Огнем и мечом. Часть 1 - Генрик Сенкевич
Шрифт:
Интервал:
Закладка:
Сердце наместника сжалось. Не пробил, значит, еще последний час для гордыни и бунта, а тому, который пробьет, суждено ознаменовать новый для них триумф. Так оно, во всяком случае, сейчас казалось.
Стычки под орудийным огнем уже начались. С флангового укрепления были видны и отдельные всадники, и целые группки, мерявшиеся друг с другом силами. Это татары сходились с сине-желтыми казаками Потоцких. Всадники наскакивали друг на друга, проворно разлетались в стороны, объезжали друг друга с боков, перестреливались из пистолетов и луков, метали копья и пытались заарканить один другого. Издали стычки эти казались скорее игрой, и только кони, там и сям бегавшие без всадников по лугу, были свидетельством тому, что игра велась не на жизнь, а на смерть.
Татар становилось все больше и больше. Вскоре луг почернел от скученных их толп, но тут из польского лагеря одна за одною начали выступать хоругви, строясь в боевые порядки впереди шанца. Происходило это так близко, что пан Скшетуский острым взором своим ясно различал значки, бунчуки и даже ротмистров с наместниками, выезжавших вперед и останавливавшихся каждый несколько сбоку от своей хоругви.
Сердце запрыгало в его груди, на бледном лице вспыхнул румянец, и, словно бы найдя благодарных слушателей в Захаре и казаках, стоявших возле пушек на фланговом укреплении, он возбужденно восклицал, по мере того как хоругви появлялись из-за бруствера:
— Это драгуны пана Балабана! Я их в Черкассах видел!
— Это валашская хоругвь, у них крест в значке!
— Вон! Вон и пехота с вала пошла!
Потом все с большим воодушевлением, раскинув руки:
— Гусария! Гусары пана Чарнецкого!
Действительно, появились и гусары, а за спинами их чащоба крыльев, а над ними лес копий, оплетенных золотою китайкою и увенчанных узкими зелено-черными флажками. Они по шестеро выехали из окопа и выстроились перед бруствером, а при виде их спокойствия, сосредоточенности и собранности слезы радости прямо набежали на глаза Скшетускому и на мгновение застлали взор.

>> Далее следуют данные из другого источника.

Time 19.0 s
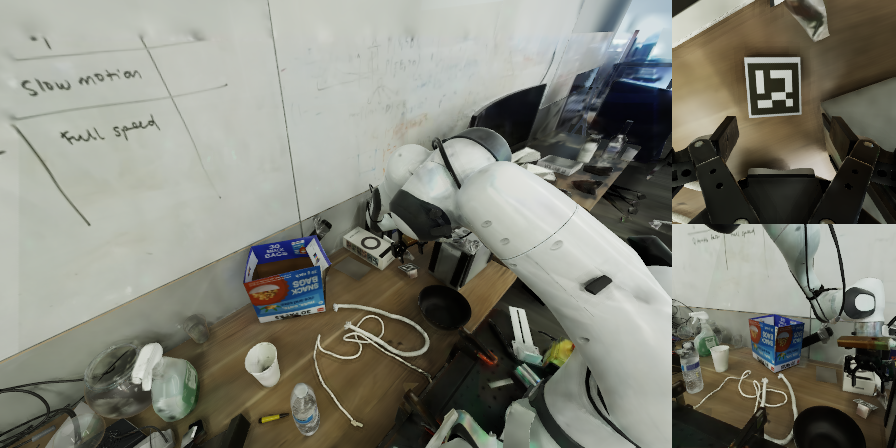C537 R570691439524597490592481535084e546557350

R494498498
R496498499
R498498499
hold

Хотя силы были столь неравные, хотя противу нескольких этих хоругвей стояла черная лавина запорожцев и занявших, как обычно, фланги татар, хотя порядки мятежников таково растянулись по степи, что и конца им не было видно, Скшетуский уже верил в победу. Лицо его смеялось, силы вернулись к нему, взор, безотрывно озиравший луговину, сверкал огнем. Он просто на месте устоять не мог.
— Гей, дитино! — буркнул старый Захар. — И рада бы душа в рай!..

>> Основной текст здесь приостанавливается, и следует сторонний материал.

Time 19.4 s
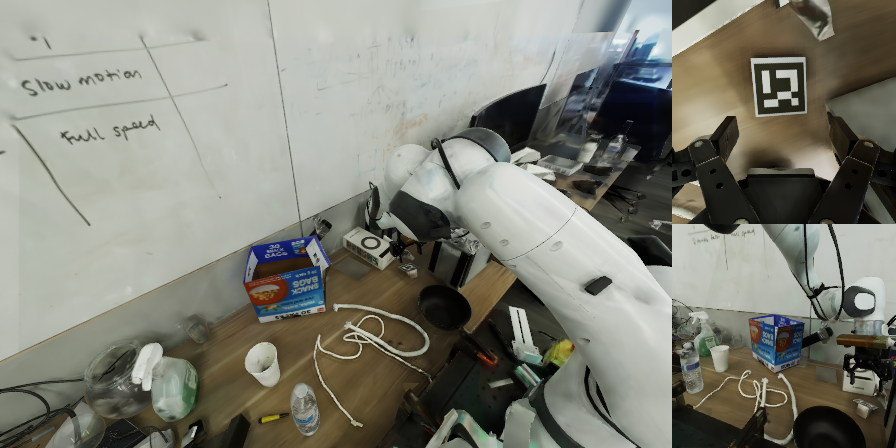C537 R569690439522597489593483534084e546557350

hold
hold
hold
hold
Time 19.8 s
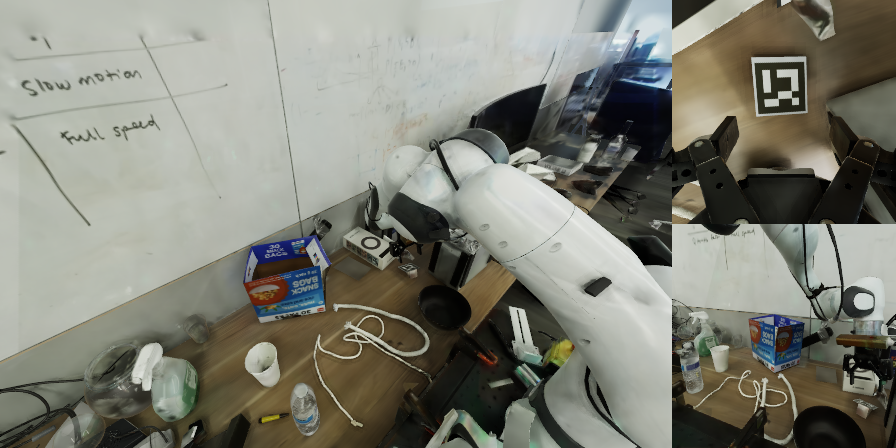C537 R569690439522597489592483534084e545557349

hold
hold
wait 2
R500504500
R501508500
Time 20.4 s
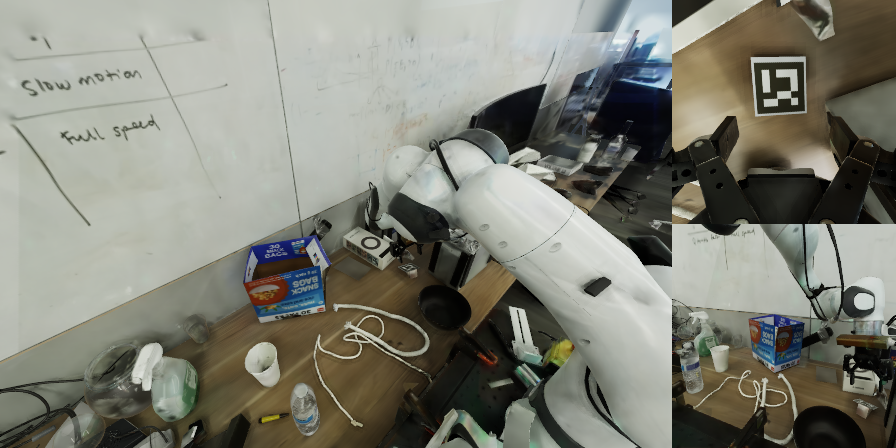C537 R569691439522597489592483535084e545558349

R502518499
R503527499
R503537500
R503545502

Меж тем несколько отдельных татарских отрядов с криками и воплями «алла!» кинулись вперед. Из лагеря ответили выстрелами. Однако татары пока что брали на испуг. Не доскакавши до польских хоругвей, они разлетелись в разные стороны и исчезли среди своих.
И тут подал голос большой сечевой барабан; по сигналу его исполинский татарско-казацкий полумесяц тотчас же рванулся с места вперед. Хмельницкий, как видно, собирался одним ударом смести хоругви и занять лагерь. Случись сумятица, такое стало бы возможно. Однако ничего подобного в польских отрядах не произошло. Они стояли спокойно, развернувшись довольно долгой линией, тыл которой прикрывался окопом, а фланги войсковыми пушками. Следовательно, ударить по ним можно было только с фронта. В какой-то момент казалось, что они примут бой на месте, но, когда полумесяц прошел уже половину луга, в окопе протрубили сигнал к атаке, и мгновенно частокол копий, торчавших до сей поры вверх, разом накренился на высоту конских голов.
— Гусары пошли! — крикнул пан Скшетуский.
И верно, они, склонясь в седлах, двинулись вперед, а вслед им драгунские хоругви и вся боевая линия.
Гусарский удар был страшен. С разгона он пришелся на три куреня — два стеблевских и миргородский — и во мгновение их уничтожил. Вой донесся до ушей пана Скшетуского. Кони и люди, опрокинутые громадной тяжестью железных всадников, полегли, точно нива от выдоха грозы. Сопротивление было столь кратковременно, что Скшетускому показалось, будто некое громадное чудовище одним разом проглотило сразу три полка. А ведь в них были отборнейшие сечевики. Кони в запорожских рядах, напуганные шумом крыльев, перестали повиноваться всадникам. Полки ирклеевский, кальниболоцкий, минский, шкуринский и титоровский совершенно смешали свои ряды, а под напором бегущих с поля боя стали и сами отступать в беспорядке. Тем временем драгуны подоспели за гусарами и вместе с ними принялись вершить кровавую жатву. Васюринский курень после упорного, но короткого сопротивления рассыпался и в диком переполохе мчался прямо на свои же окопы. Центр сил Хмельницкого неотвратимо подавался и, побиваемый, согнанный в беспорядочные толпы, полосуемый мечами, теснимый железным шквалом, никак не мог улучить время, чтобы остановиться и заново перестроиться.
— Чорти, не ляхи! — крикнул старый Захар.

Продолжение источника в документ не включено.